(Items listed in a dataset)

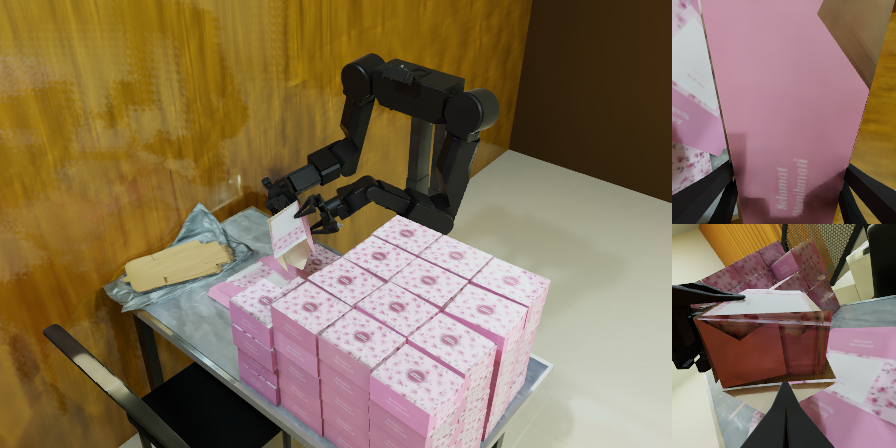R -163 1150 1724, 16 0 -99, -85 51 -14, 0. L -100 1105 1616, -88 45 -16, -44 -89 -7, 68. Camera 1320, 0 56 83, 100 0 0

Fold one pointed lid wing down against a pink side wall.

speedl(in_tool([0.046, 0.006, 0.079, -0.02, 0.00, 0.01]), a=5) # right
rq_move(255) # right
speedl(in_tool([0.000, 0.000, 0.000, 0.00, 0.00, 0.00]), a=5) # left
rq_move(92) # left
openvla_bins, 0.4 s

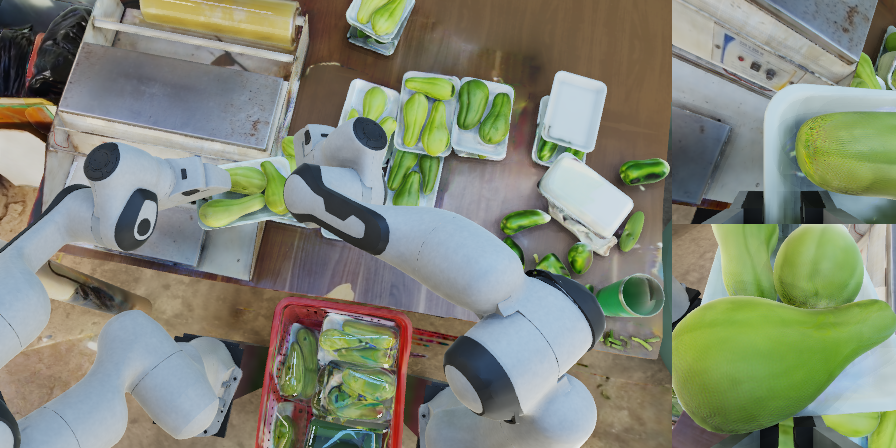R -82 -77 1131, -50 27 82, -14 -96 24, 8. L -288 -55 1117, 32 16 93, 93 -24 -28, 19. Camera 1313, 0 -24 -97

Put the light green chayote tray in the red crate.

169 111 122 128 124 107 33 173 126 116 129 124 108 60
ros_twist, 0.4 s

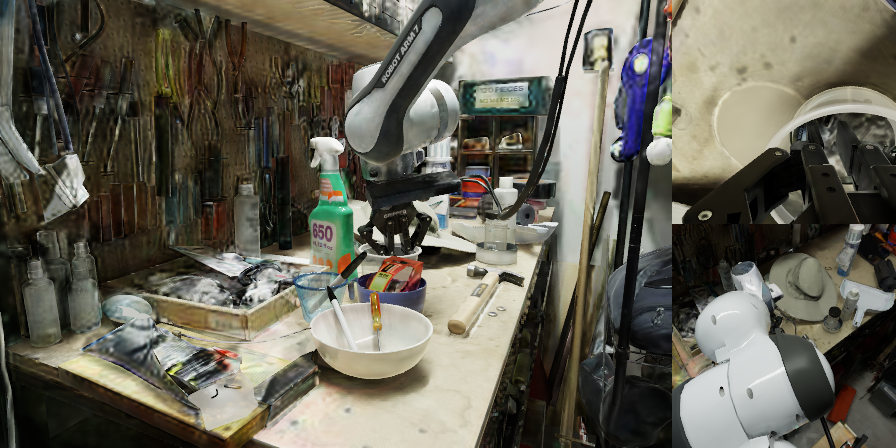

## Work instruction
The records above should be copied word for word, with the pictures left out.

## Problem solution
R -163 1150 1724, 16 0 -99, -85 51 -14, 0. L -100 1105 1616, -88 45 -16, -44 -89 -7, 68. Camera 1320, 0 56 83, 100 0 0

Fold one pointed lid wing down against a pink side wall.

speedl(in_tool([0.046, 0.006, 0.079, -0.02, 0.00, 0.01]), a=5) # right
rq_move(255) # right
speedl(in_tool([0.000, 0.000, 0.000, 0.00, 0.00, 0.00]), a=5) # left
rq_move(92) # left
openvla_bins, 0.4 s

R -82 -77 1131, -50 27 82, -14 -96 24, 8. L -288 -55 1117, 32 16 93, 93 -24 -28, 19. Camera 1313, 0 -24 -97

Put the light green chayote tray in the red crate.

169 111 122 128 124 107 33 173 126 116 129 124 108 60
ros_twist, 0.4 s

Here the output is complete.